“If I could change one thing about my husband, it would be how often he puts himself first.
If my husband could change one thing about me, it would be how often I don’t.
And, I’m going to assume many of you can relate.
A pretty regular point of contention in my household is that I complain, pretty often, that I don’t have enough time for me and the things that make me happy and that I don’t get enough help around the house.
My husband’s gripe, on the other hand, is that I never take or make the time for me and the things I need or enjoy, and that it’s entirely not fair for me to be peeved that he does.
As a mother of three, with undiagnosed but self-identified anxiety about pretty much anything under the sun, I find motherhood and marriage and tending to my job and passions to be really freakin’ hard work.
Add to that steady visits to the gym to keep my mom biscuit looking tight(ish) and I’m spent.
Don’t get me wrong – all I ever wanted since a very young age was to be someone’s wife and three little someone’s mommy.
But, now, I also want to write a book, maybe start meditating, grow my hair out, lose like 10 pounds, keep my marriage afloat, and raise good, kind mini-humans.
And, so, I’m finding it super challenging to balance my growth as a person while trying to grow with a person while trying to raise three people.
And, so, I complain.
Not because I’m ungrateful.
Not because I don’t realize what a true blessing it is to have a messy home, an extremely hardworking and supportive husband, and multiple exhausting love nuggets.

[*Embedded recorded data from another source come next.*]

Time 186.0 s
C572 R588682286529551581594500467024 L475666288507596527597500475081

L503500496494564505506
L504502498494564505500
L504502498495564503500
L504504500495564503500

But, because I know just how important it is for my self-care that I don’t swallow every single one of my emotions and conversely, let them out whenever I need to.
They may be overdramatic.
They may be irrational.
They may waver from extreme to extreme.
They may ooze out of my being onto unsuspecting souls within the vicinity.

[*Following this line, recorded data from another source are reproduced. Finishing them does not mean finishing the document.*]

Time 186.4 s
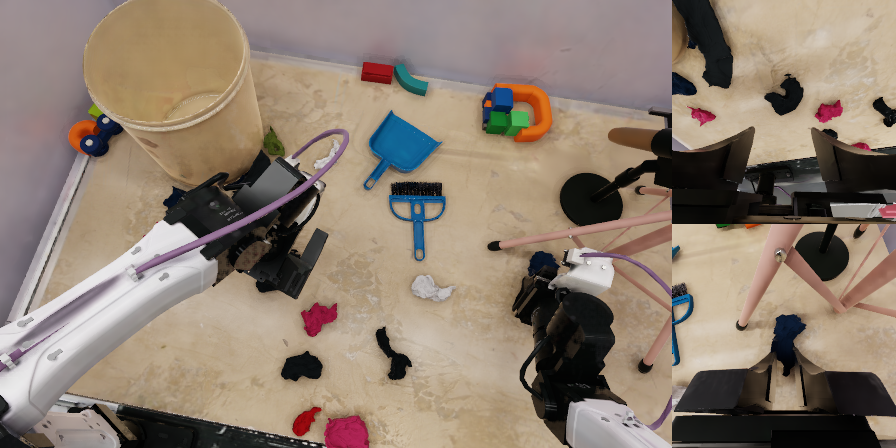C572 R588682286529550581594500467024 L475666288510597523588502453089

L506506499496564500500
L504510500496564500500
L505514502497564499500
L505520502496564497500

One poor soul is the hubs, and even though it’s not my intention, occasionally my griping can bleed onto his being, and remove him from his self-imposed carefree state as I drag him — unwillingly — to join me in grumbleland.
But, not anymore, ’cause I’m going to work on this.
I’m going to put myself first instead of last.
I’m going to value my needs even if that means I tend to others slightly less, or secondly.
I’ll probably keep complaining because let’s be honest, it would be impossible to stop fully, but I’m going to curtail it a bit and work my darndest to remember this:
That there is no greater adventure in life than experiencing moments next to the people you love experiencing moments of their own.
And, when that occurs, there is this whole, bigger, ridiculously fantastic adventure you take.
You grow, they grow, you grow together, and then before you know it, more defining moments appear on the horizon for all of you.
But, growth and adventure can’t and won’t happen if you don’t value you enough to tend and care for yourself in whatever form that looks like for you.
Earlier I said that if I could change one thing about my husband, it would be how often he puts himself first, but I change my mind.
I want him to keep taking care of himself because I need an example to follow, and there’s no one better.”